The case for coming home
|The nationally known author explains how culture played a key role in his decision to return to Louisiana.|
In the autumn of 1987, I sat at my computer terminal in The Daily Reveille office in the basement of Hodges Hall on the LSU campus and punched out a bitter op-ed commentary about Louisiana state politics. I can't be sure, but I think it had to do with then-Gov. Edwin Edwards' campaign statement that if Louisiana's best and brightest wanted to leave the state, well, good riddance.
That might be what set the hotheaded undergraduate editorialist I was on fire. But truth to tell, as folks who lived through that dismal era of Louisiana politics can attest, it could have been any number of things. Whatever the catalyst, the point of the incendiary piece was to say goodbye to all that. The cynicism of our politics, the populist scorn for excellence, the economic storm and stress that Louisiana institutions seemed incapable of dealing with, and so on—all these things signaled to my generation of college students that we didn't have much of a future here at home.
Five years later, after the failed Roemer Revolution, and having had to vote for the Lizard to keep the Wizard from becoming governor, I fulfilled my own Daily Reveille prophecy. I quit my job at The Advocate, loaded up a U-Haul Gentle-Ride van, and lit out for the East Coast, never to return.
Or so I thought. A year and a half ago, I moved with my wife and children from Philadelphia back to St. Francisville, where I was born and raised. Today I don't have much more faith in Louisiana's functionality, political or otherwise, than I had nearly 30 years ago. But I have a lot more faith in Louisiana—so much so that I came back home to raise our own children. I did this with open eyes and a changed heart.
Here's what I see now that I didn't see back then.
I left Baton Rouge for a journalism job in Washington, D.C. My roommates were friends from LSU, and my social circle included a number of Southerners. Whenever we would get together at bars or parties, we would usually end up telling stories about back home. As much as we missed the Bayou State, returning home was out of the question. We all had good jobs and good lives in Washington. Besides, Louisiana was a mess, and always would be. “It's a great place to be from,” I used to say then, “but it's not such a great place to be.”

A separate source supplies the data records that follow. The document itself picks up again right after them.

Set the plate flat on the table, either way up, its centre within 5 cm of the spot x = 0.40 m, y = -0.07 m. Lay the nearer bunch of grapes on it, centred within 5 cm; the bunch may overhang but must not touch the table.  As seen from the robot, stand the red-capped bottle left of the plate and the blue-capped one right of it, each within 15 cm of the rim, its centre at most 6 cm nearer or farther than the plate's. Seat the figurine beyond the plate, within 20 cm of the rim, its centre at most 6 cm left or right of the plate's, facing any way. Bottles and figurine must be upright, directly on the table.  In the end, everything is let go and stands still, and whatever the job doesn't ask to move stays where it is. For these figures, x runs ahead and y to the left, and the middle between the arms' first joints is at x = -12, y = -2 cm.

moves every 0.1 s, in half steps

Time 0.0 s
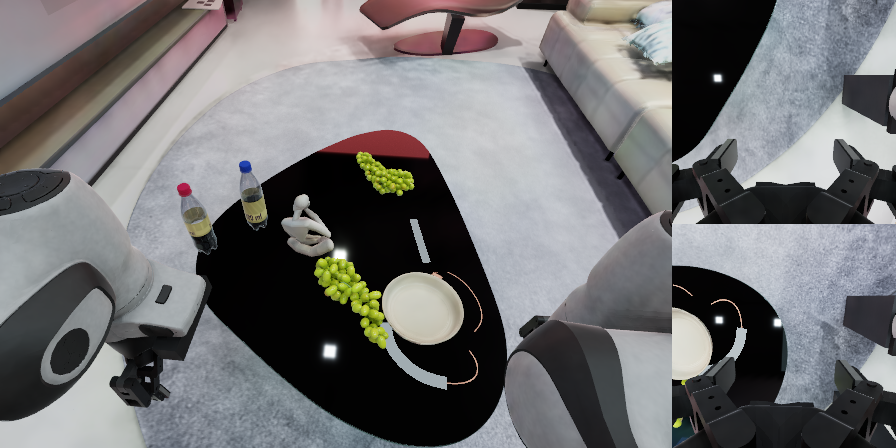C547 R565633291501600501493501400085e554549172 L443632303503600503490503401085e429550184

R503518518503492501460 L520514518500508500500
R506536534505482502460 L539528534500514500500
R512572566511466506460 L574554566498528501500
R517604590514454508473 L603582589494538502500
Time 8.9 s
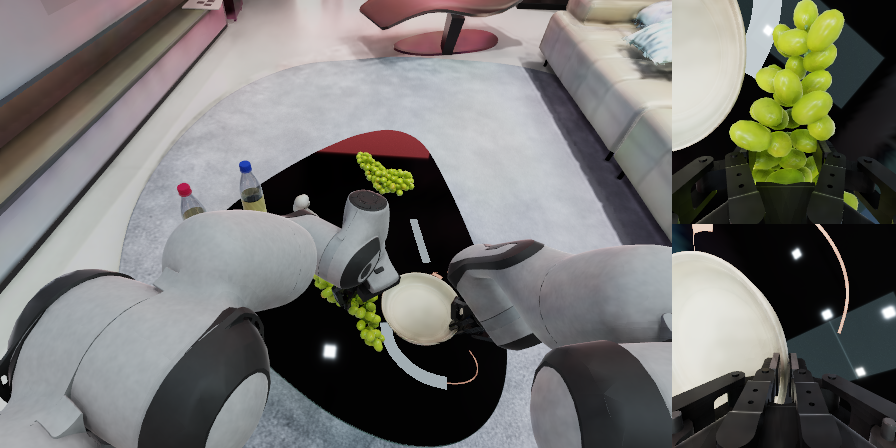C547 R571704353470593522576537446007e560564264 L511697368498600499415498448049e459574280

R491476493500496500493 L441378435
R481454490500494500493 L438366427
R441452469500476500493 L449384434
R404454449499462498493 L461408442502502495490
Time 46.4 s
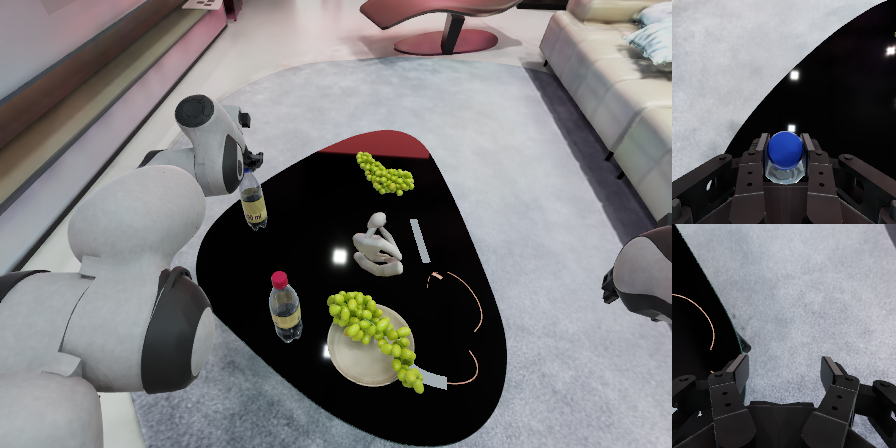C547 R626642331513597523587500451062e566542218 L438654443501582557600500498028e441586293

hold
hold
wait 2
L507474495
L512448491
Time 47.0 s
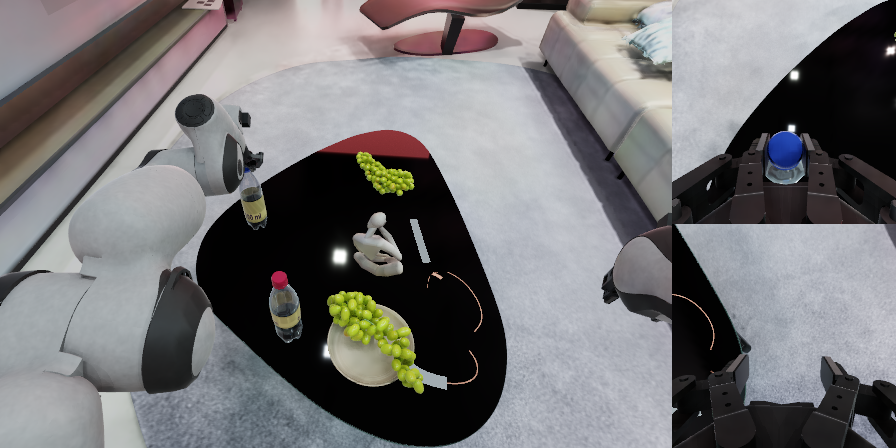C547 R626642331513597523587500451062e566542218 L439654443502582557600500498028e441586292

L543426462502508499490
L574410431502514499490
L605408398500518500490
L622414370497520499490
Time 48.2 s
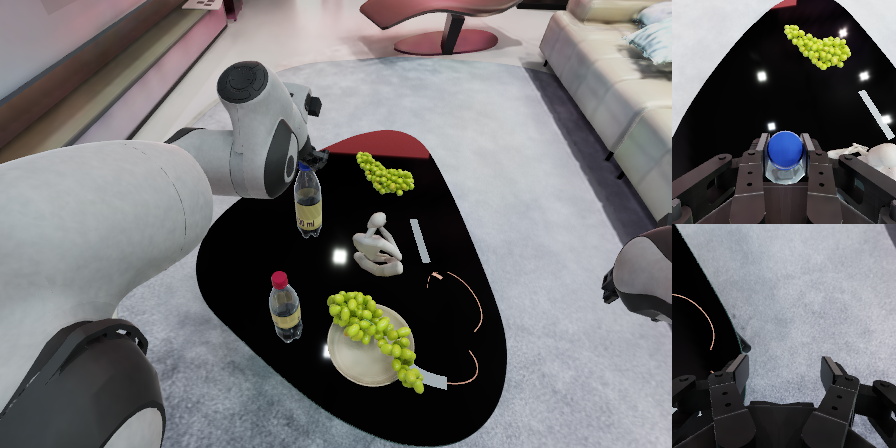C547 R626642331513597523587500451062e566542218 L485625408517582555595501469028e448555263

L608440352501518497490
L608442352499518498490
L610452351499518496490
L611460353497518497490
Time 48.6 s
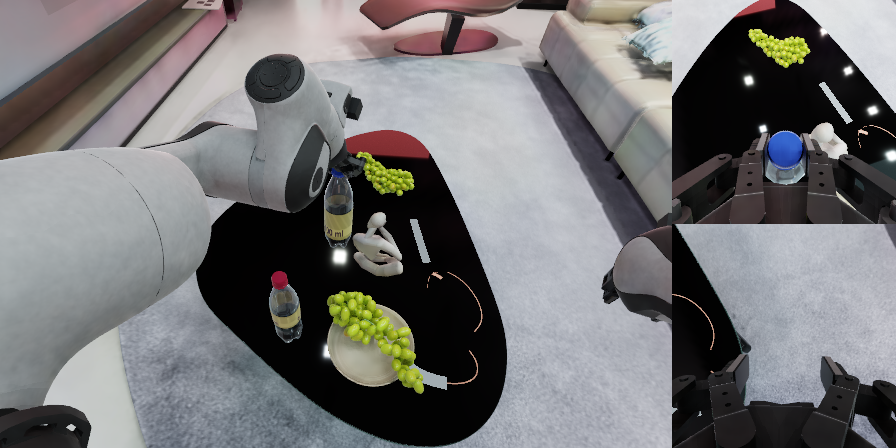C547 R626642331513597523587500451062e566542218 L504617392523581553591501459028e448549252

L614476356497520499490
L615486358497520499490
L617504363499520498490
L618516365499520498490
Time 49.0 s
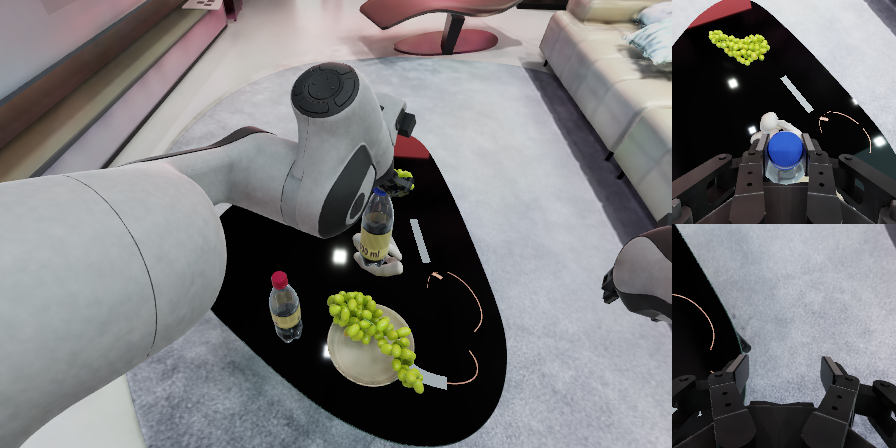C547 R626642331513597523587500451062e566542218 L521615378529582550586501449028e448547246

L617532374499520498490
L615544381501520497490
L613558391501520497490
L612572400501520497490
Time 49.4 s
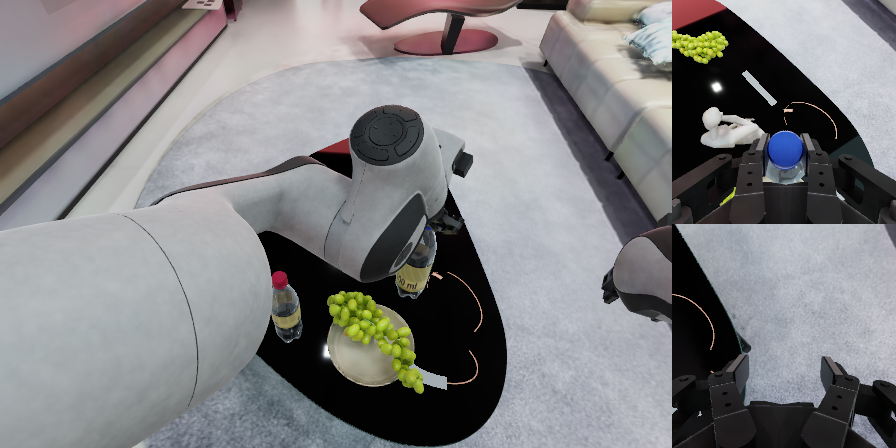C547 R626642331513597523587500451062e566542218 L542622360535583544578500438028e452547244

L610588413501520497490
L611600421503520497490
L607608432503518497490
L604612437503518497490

As the years went on, I moved up and down the Eastern seaboard, onward and upward with my career. All the while I was corresponding frequently with an email circle of friends. One, a Californian, once said to me, “Did you ever notice that your best writing is about Louisiana? That's when you really write with flair and passion.”
No, I had not noticed, but I conceded that she was right. Still, I told her, I can never forget the (perhaps apocryphal) words a New Orleans journalist told his newsroom at his farewell party before taking off for a job up North: It was more important to live in a city that valued libraries more than parades. That's the reality of Louisiana life, I told my friend. Romanticism and sentimentality obscure, but do not nullify, hard truths about the barriers life in Louisiana raises to professional advancement.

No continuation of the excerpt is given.